NERC-CEH / plankton_ml

A project for image processing and analysis pipelines for plankton sampling
GNU General Public License v3.0
0 stars 1 forks source link

Drop scivision #24

Closed jmarshrossney closed 3 months ago

jmarshrossney commented 3 months ago

SORRY - I thought I could open a PR on my fork and then change the base repository to after the fact. It turns out I can't (as far as I can see) and so I've had a whole conversation with myself over here on the original PR.


I am proposing to drop scivision as a dependency, but to keep an eye on how it develops in case we want to adopt their model-loading protocol in future.

Why?

Bluntly, there are no functional benefits to using scivision, for us, at this point in time.

As far as I can tell the only reason to keep using it is because we support what they are trying to do and want to inject momentum into the project rather than remove it. That is a good reason, but given that we are in the very early stages of a project and don't know quite the direction we want to take it, I think it's reasonable for us to make this decision down the line.

Another reason for waiting is that intake (which scivision uses heavily) is currently going through a full-scale rewrite, and the maintainers say (see docs)

All old “sources”, whether still working or not, should be considered deprecated.
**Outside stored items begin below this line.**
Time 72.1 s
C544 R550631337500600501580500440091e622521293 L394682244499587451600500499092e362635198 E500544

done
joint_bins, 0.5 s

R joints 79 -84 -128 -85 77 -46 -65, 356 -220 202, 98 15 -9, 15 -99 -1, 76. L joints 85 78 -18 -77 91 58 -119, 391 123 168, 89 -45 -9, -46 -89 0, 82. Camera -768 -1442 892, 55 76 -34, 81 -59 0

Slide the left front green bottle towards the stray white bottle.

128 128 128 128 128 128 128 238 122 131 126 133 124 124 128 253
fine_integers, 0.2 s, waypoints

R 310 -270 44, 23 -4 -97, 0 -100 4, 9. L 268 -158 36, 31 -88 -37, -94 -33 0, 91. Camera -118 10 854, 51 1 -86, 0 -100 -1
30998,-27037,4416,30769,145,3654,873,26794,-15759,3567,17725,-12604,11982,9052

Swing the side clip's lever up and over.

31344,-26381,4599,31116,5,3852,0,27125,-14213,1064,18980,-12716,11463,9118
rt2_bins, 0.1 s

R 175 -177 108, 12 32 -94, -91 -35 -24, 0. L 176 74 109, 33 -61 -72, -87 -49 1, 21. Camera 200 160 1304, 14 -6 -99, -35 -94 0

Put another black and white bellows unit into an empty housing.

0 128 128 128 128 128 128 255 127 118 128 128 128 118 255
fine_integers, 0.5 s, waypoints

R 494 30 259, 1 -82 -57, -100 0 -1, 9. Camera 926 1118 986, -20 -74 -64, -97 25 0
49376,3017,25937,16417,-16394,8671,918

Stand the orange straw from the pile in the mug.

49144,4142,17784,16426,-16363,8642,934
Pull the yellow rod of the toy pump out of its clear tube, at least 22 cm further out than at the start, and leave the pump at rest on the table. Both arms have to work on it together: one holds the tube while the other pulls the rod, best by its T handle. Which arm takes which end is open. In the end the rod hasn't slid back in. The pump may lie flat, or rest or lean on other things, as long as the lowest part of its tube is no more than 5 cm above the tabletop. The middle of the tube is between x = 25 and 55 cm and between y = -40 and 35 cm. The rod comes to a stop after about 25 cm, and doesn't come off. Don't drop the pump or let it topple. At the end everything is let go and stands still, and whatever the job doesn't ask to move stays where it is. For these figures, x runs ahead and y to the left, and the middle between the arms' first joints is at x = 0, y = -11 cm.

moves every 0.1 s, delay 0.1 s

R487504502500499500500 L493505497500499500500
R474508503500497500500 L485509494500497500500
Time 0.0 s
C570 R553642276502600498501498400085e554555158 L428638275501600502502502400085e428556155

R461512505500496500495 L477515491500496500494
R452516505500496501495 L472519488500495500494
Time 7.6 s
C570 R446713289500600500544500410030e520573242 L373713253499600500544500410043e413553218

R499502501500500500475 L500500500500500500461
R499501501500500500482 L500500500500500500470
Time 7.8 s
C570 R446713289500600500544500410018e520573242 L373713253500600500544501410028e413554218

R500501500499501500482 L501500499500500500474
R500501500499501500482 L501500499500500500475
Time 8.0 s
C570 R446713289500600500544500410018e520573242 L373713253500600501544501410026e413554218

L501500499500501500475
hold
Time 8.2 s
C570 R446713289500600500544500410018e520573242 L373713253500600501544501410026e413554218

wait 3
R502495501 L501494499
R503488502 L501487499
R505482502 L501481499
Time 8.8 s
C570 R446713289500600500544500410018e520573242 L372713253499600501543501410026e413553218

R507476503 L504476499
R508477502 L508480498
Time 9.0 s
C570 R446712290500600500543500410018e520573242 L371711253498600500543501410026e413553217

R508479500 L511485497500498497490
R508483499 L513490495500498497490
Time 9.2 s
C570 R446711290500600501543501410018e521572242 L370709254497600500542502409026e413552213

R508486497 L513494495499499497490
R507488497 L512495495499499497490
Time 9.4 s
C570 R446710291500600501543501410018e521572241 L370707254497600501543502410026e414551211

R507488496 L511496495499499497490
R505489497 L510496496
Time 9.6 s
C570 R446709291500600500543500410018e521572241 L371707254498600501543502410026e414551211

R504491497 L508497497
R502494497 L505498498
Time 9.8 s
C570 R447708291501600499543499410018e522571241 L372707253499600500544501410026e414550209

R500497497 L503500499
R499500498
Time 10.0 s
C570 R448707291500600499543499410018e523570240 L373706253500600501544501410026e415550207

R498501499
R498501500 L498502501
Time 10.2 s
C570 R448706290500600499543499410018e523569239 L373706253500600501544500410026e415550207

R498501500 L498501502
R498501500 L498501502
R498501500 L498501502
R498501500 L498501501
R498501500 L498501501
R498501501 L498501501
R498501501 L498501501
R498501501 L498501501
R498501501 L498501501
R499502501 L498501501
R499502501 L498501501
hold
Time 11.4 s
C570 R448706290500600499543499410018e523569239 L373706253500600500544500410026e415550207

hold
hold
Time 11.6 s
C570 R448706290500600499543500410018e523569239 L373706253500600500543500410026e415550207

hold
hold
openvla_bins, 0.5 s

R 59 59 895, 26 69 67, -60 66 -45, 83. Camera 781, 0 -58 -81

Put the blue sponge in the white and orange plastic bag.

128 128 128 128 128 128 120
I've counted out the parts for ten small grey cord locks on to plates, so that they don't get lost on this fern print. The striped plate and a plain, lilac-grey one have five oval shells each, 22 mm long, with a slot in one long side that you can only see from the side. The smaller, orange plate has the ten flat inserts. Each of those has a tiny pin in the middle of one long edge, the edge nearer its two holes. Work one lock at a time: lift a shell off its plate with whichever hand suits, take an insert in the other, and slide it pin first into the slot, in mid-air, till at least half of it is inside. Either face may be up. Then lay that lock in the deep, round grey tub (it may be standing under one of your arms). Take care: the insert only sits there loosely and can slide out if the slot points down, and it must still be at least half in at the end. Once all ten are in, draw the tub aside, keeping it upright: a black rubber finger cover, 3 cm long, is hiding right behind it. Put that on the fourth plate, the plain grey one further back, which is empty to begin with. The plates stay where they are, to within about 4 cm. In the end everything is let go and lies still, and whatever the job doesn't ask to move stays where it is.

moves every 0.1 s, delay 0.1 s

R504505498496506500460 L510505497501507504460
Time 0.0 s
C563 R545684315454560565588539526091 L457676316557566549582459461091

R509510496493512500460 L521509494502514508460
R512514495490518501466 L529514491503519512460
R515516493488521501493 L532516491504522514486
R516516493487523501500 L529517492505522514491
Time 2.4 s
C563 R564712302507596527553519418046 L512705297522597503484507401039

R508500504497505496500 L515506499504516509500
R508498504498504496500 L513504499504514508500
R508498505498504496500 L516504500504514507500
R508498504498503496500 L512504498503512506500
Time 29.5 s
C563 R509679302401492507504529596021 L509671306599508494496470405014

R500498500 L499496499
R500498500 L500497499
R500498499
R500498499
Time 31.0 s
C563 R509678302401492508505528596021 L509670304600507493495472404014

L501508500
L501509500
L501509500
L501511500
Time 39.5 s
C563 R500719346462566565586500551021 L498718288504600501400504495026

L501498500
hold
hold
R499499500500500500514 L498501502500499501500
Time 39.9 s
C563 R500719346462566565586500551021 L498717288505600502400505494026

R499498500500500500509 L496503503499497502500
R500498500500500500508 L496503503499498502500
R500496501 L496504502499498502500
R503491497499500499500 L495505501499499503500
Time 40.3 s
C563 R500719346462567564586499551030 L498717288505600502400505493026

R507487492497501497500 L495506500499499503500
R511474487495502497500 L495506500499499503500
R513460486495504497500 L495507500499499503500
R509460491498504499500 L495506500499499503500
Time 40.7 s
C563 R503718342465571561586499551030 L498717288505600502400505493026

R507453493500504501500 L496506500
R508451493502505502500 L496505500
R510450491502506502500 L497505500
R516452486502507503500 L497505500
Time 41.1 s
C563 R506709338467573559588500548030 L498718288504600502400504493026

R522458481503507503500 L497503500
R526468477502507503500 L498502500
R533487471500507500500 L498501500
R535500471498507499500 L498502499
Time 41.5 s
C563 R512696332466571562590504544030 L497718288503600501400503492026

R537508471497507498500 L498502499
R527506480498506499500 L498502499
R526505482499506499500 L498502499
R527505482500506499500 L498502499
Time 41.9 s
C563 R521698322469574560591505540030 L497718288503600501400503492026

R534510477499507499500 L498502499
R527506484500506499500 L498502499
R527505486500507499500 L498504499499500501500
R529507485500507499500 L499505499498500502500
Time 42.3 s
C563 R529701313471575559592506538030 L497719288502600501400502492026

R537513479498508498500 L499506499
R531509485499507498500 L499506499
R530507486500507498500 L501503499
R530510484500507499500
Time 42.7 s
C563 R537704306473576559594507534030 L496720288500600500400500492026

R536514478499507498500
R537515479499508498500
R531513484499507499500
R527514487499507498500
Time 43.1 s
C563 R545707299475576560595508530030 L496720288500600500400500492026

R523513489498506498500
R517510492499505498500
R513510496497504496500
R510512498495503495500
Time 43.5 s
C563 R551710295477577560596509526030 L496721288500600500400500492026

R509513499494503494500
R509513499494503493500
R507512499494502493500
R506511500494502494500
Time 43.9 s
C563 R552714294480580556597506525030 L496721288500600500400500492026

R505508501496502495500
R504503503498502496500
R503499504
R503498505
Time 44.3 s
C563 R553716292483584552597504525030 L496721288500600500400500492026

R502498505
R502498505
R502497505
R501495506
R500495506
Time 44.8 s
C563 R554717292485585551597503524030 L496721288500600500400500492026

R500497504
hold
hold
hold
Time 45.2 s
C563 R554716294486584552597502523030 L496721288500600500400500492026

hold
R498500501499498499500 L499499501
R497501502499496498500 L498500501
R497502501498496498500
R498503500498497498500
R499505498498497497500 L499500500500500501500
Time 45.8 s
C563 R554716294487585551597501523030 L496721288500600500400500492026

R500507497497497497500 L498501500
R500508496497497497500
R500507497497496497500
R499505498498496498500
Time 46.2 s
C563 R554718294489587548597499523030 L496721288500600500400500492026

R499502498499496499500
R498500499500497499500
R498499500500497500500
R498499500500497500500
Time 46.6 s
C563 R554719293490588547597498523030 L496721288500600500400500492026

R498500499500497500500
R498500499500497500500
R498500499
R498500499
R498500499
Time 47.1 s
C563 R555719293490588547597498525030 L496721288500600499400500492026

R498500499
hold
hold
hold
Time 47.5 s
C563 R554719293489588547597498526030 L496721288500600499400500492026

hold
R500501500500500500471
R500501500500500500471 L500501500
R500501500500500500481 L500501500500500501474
My instinct is to wait and see how this plays out and if/when scivision gets updated. [EDIT: my worry is that it just won't.. see observation at the end of this comment ]

Finally, the single model in the scivision catalogue that we are interested in locks us into a very old version of Python (3.9).

What changes

I forked the cefas/turing model, updated it to Python 3.12 and stripped out all the stuff that either didn't work or that we didn't need.

So at first approximation the only changes in the code should be that instead of loading the pretrained model from the original repo via scivision.load_pretrained_model, we instead just pip install the fork.

I also found that scivision.load_dataset can be trivially replaced by intake.open_catalog (see comment)

metazool commented 3 months ago

I concur with the "remove scivision, for now" take, and here's the longer, philosophical essay version of why: thank you for the PR. I'm happy to merge, waiting to do this in sequence starting before the layout changes.

Regarding the sweeping changes to intake though, I thought the scivision codebase and by extension this one was already on the newer Take2. I've got mixed feelings about intake as well; it seems very powerful but almost too generic, in a way that you have to relearn how to configure it slightly every time you work with it? It seemed full of promise at the start as a alternative to STAC for data without a spatio-temporal component (and I'd not come across it other than its connection to scivision).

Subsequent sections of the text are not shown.